In Carl’s case, when he was on the streets and not in jail, he had an open line to the Almighty, Himself. They discussed a multitude of problems here on earth and Carl was the “One” that God had chosen to help him solve all the tribulations of Mankind. The problem was when Carl was in jail his signal to God was interrupted and they lost contact. There was just too much metal and too many telephonic devices. This was when Carl became hardest to handle.
My father used to tell me, “You cannot have a battle of wits with an unarmed person”, which meant that wasting words on someone who was unable to comprehend them was self-defeating. The officers all tried to get Carl to abide by jail rules, calm down, stop threatening and throwing his meal trays around the room, but when Carl was not connected to God he got pretty irate. He even became dangerous to other inmates. No amount of reasoning or cajoling ever helped, but there was one very clever nurse who invented the cure.

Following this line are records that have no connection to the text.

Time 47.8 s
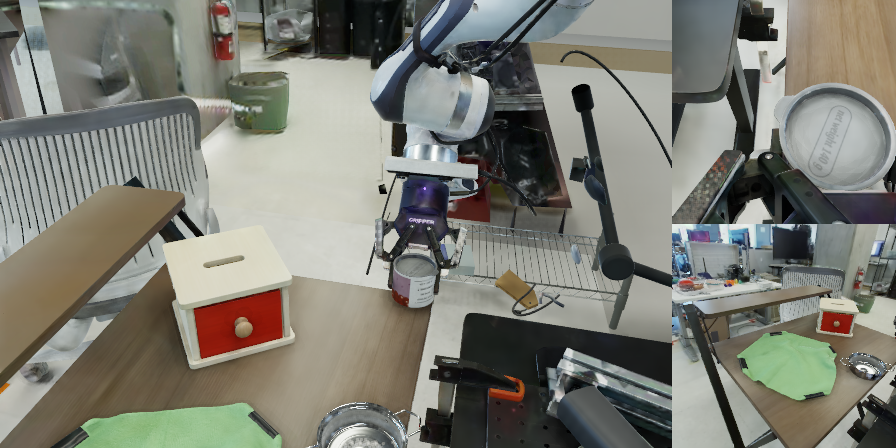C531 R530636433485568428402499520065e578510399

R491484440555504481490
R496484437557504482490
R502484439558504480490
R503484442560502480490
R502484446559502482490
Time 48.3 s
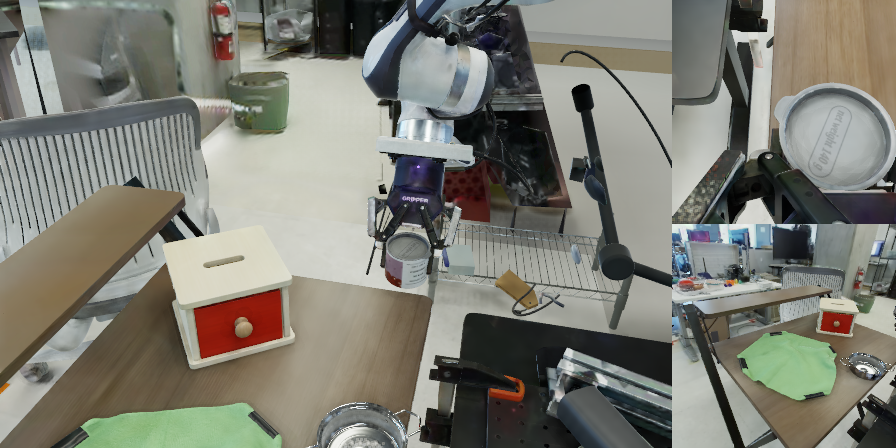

Katie was her name. She had worked in the jail for a while before I got there so she knew the place fairly well. To say Katie was a warm, fuzzy kind of nurse would have been a huge fib. She was caustic, snide, impatient and sometimes close to mean, but she had a way of mind-melding with the mentally ill. I never really understood how, but she really seemed to know what to say to our wacko population at just the right time. (Remember, I told you earlier on that wacko is a medical term.)

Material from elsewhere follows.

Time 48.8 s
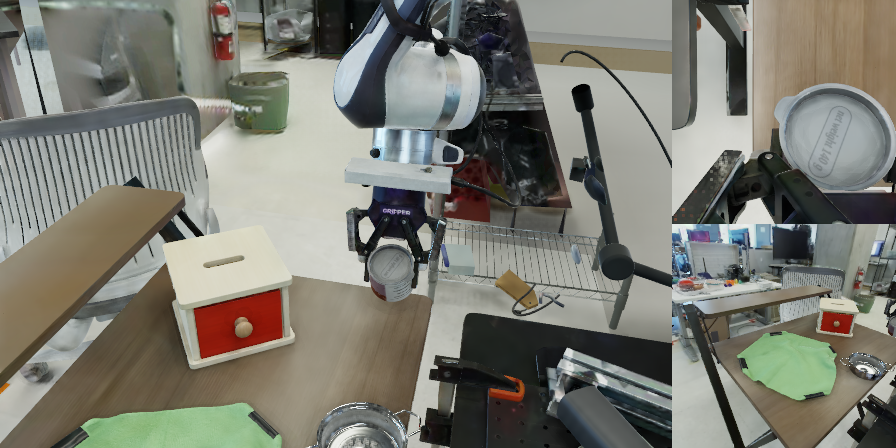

At one point during Carl’s first or second visit, Katie grew weary of dealing with his ranting and decided to try and re-establish Carl’s connection to God. There was a large oval chip in the cinder block wall at the side of Carl’s cell that had been stained from someone at an earlier time with red punch. Katie pointed it out to Carl, in whispers of course, and told him that was the Hotline to God, put in only for Carl’s use, and that if Carl told anyone about it, the line would be removed.

“Put your elbow on the red spot,” Katie told him. Carl did that. “Now listen to your thumb,” Carl did that, too, by pressing his thumb into his ear. “Do you hear Him?” Katie asked with a hopeful expression.

I remember the big grin that spread across Carl’s weathered face. His eyes actually took on a glow, “Yeah! I do! I hear Him!” he exclaimed with the joy of a child.

For the next few weeks, and on every visit thereafter, Carl spent most of his days with his elbow pressed up to the hole in the wall and his thumb in his ear. His conversations with God were solemn and lengthy and when they weren’t conversing, Carl spent his time writing down God’s instructions in a commissary notebook. This was, no doubt, for use when he was released and could get back to saving Mankind.

Carl’s visits to the jail stopped rather suddenly and since the last time he was there I saw him around town, now and then, still wearing his Army fatigues and still scaring people with his warnings and prophecies. Evidently the local police decided it wasn’t worth dragging him into jail constantly and began ignoring his antics. Recently, though, he seems to have disappeared completely. Like many other inmates I worked with, I don’t know what happened to Carl. I hope he is all right but there’s no telling. He should be, as long as he keeps his Hotline to God open.